Additional material examined: CZECH REPUBLIC, Moravia, Sternberg, on Alnus glutinosa, February 1922, J. Piskor (BPI 615717); USA, Idaho, Moscow Mtns., on dead stem of Alnus sinuata, 2 July 1898, C.V. Piper (BPI 616606); Maine, North New Portland, on twigs of Alnus rugosa, 3 August 2006, L.C. Mejia (culture LCM22b.02a); Maryland, Takoma Park, on Alnus sp., 1 July 1918, C.H. Kauffman (BPI 615716); Michigan, Isle Royale, Rock Harbor, on Alnus sp., 15 July 1904, E.T. Harper, Susan A. Harper (BPI 616605); New York, Tripoli, Ft. Ann, on Alnus sp., 28 June 1914, S.H. Burnham 104 (BPI 615284).

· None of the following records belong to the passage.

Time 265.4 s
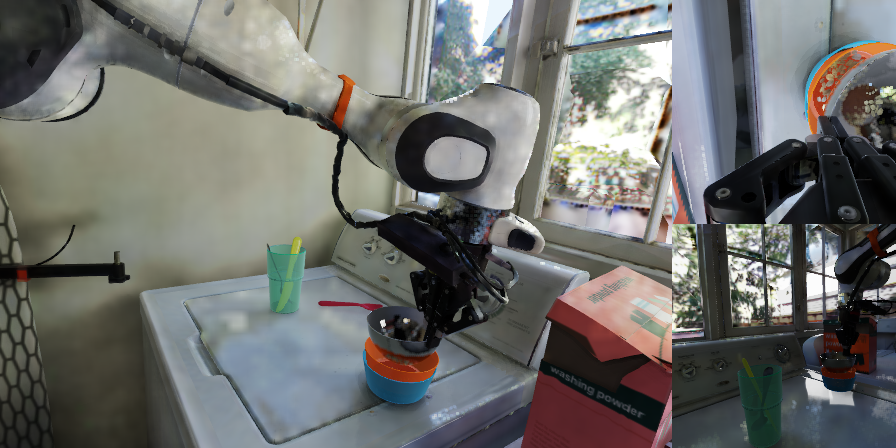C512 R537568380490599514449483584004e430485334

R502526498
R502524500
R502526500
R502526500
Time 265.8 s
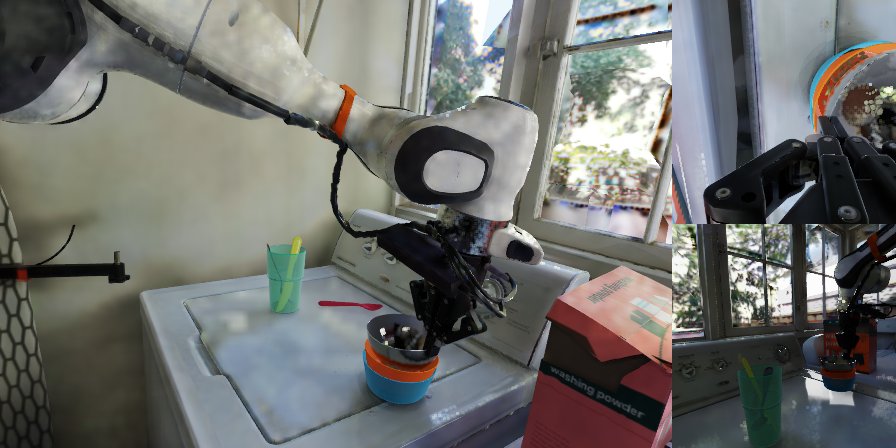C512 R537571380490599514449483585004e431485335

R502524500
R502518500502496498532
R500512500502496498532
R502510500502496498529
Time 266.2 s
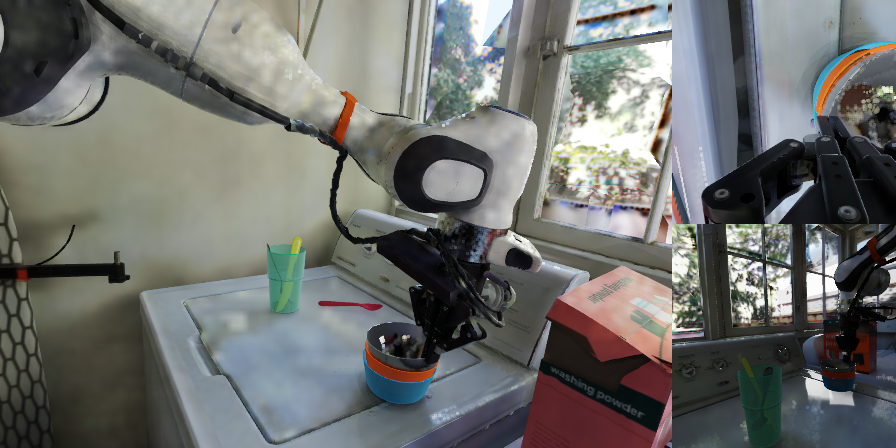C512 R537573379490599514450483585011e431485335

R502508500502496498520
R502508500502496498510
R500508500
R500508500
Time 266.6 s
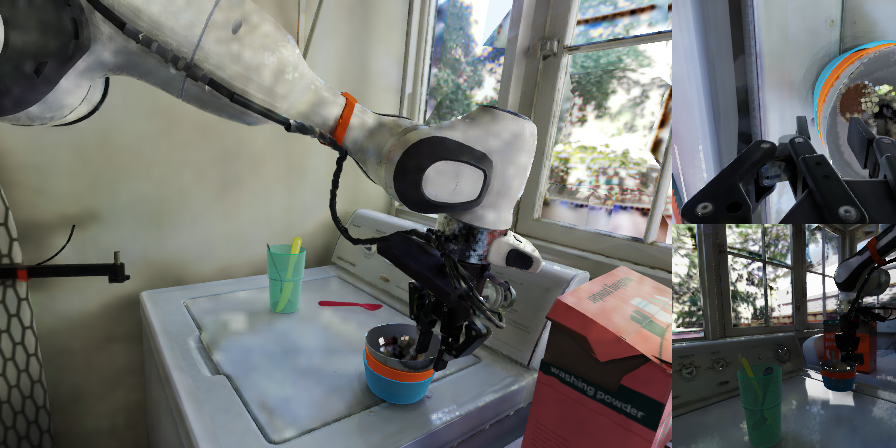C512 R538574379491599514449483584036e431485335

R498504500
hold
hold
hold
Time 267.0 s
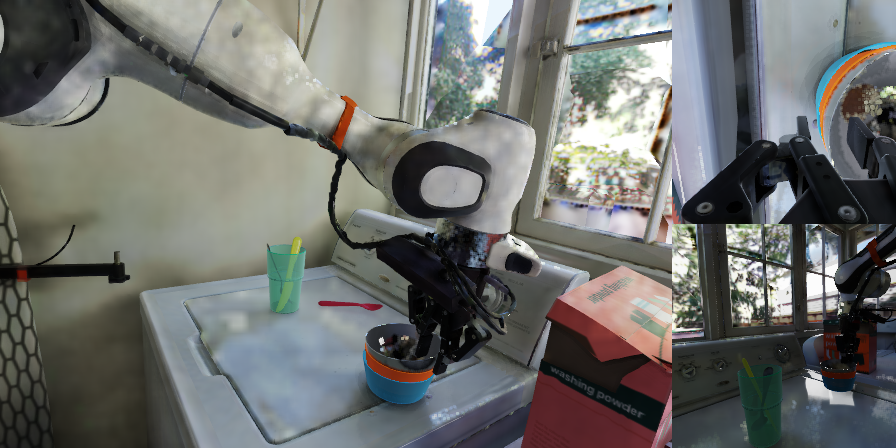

Notes: Diaporthe alnea is represented here by isolates on Alnus glutinosa from Europe and A. rugosa in the USA. The geographic origins of CBS isolates of D. alnea were previously uncertain although the collector’s name is known as S. Truter (Gomes et al. 2013). Truter’s (1947) doctoral dissertation concerned the die-back of European alder and presumably the collections originated in the Netherlands or close by in Europe. Herein, D. alnea is epitypified with one of Truter’s isolates based on the historical authenticity and the morphological similarity of this isolate to the type specimen.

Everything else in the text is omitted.